Passion of Christ Review

by Andrew Staker (mallowisious AT hotmail DOT com)
March 15th, 2004

The Passion Of The Christ

Mel Gibson's got the whole world talking Christ.

Personal beliefs and politics shouldn't come into a discussion about a film, especially a blockbuster, which sweeps across everyone with its own sense of inertia. Mel's Christ (James Caviezel) is definitely more human than God, and great pains are taken to illustrate this point. In some places, the suffering leaps off the screen and this has created some reactions: a woman in the US died of a heart-attack and others accuse him of creating a sadistic gore-fest.

That there is violence is indubitable. I would argue how much is shown is up to the filmmaker's reading of mytho-history. We should not hesitate to distinguish between his rendition and what really happened (which we may never know). We must not accept this Passion as the definitive one.

The performances from Maia Morgenstern as Mary and Monica Belluci as Magdalen work together with Caviezel's in producing most of the film's power. Certain surreal elements like the ever-tempting Satan (Rosalinda Celentano) add dimensionality to the look and feel, which in other places gets thin: for example, the clumsy costumes or claustrophobic set.

As far as the anti-Semitic claims go, I was searching hard for a justification. Saying that no one is demonised is silly. It's obvious that the Temple seniors are after the head of Jesus. After being passed between Herod and Pilate, the Romans let the Jews kill their own King—whom they welcomed five days prior. Romans and Jews share the burden, although the cruelty of the Romans reaches caricature levels by the end.

Personally speaking, the film's greatest achievement is managing to get everyone to talk Aramaic and street Latin in a thoroughly convincing way. I think even if Gibson had proceeded as originally intended—that is, no English subtitles—The Passion would have been viewable: almost everyone knows the story.

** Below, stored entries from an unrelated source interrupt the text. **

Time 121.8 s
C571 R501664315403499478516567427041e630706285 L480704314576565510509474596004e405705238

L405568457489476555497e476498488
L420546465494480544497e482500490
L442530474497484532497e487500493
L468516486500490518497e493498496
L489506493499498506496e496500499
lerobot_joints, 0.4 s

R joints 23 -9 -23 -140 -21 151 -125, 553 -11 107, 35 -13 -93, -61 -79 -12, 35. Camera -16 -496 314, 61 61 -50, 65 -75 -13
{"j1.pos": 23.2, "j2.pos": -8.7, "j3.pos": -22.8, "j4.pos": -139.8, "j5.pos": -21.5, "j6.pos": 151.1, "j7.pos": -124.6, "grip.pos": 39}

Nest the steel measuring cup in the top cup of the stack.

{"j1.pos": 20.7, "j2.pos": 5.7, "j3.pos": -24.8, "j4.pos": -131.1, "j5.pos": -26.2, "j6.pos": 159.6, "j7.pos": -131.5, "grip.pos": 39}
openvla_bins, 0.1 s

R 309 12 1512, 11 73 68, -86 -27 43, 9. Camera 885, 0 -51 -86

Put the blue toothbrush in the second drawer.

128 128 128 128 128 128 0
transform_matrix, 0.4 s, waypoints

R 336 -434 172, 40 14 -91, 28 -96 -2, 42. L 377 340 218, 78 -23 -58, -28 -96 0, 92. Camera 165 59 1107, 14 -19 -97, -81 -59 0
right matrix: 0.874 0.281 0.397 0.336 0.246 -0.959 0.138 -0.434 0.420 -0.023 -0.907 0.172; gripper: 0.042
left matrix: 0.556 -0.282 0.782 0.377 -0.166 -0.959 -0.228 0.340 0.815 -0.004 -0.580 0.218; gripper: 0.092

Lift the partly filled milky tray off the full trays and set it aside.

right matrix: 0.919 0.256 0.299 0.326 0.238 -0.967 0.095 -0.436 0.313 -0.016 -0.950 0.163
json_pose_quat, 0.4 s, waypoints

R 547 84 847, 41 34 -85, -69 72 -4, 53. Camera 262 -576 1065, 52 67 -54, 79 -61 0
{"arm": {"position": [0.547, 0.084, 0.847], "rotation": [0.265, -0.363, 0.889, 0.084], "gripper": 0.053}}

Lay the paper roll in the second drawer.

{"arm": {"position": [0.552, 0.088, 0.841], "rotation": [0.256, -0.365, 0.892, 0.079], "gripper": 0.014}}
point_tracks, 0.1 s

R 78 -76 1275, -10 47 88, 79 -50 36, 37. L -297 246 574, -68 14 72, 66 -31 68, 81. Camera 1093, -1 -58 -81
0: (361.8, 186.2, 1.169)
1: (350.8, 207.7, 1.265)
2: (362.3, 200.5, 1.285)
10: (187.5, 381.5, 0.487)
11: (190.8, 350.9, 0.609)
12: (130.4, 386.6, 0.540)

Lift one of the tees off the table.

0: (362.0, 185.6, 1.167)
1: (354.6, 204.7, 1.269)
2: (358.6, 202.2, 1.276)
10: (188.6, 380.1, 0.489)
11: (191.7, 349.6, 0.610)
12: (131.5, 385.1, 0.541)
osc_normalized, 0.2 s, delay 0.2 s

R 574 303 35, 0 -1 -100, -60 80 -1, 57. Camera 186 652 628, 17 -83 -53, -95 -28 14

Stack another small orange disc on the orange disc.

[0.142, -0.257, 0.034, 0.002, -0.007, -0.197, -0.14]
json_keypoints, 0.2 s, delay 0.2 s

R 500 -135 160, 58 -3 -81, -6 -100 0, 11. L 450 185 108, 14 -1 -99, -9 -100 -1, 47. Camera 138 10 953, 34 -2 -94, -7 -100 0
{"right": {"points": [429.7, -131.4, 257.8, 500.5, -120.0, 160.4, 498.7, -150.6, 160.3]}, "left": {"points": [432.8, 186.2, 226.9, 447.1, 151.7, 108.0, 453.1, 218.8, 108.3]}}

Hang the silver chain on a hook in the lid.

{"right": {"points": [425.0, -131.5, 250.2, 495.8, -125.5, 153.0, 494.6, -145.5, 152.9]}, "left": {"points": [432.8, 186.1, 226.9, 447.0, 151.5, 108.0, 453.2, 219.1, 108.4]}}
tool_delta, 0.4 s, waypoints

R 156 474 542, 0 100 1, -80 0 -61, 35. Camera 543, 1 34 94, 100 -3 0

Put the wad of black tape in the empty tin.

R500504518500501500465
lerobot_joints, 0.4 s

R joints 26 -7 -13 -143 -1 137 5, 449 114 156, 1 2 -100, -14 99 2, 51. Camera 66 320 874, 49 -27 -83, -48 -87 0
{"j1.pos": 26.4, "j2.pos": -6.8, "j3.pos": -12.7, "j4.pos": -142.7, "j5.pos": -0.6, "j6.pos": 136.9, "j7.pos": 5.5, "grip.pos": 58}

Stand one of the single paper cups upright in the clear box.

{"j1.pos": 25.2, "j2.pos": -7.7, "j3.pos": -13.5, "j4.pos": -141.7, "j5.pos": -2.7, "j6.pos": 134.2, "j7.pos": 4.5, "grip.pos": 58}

Given the huge fight taking place in America between the Religious Right and Gay Rights activists, it's difficult for our community not to turn on the Christian churches and dismiss its applied morality as discriminatory. Obviously most of this is true. However, the metaphysics that underlies the story of the Messiah is persuasive as drama even to an atheist, if for no other reason than its universal, bottom-up outlook and aspirations.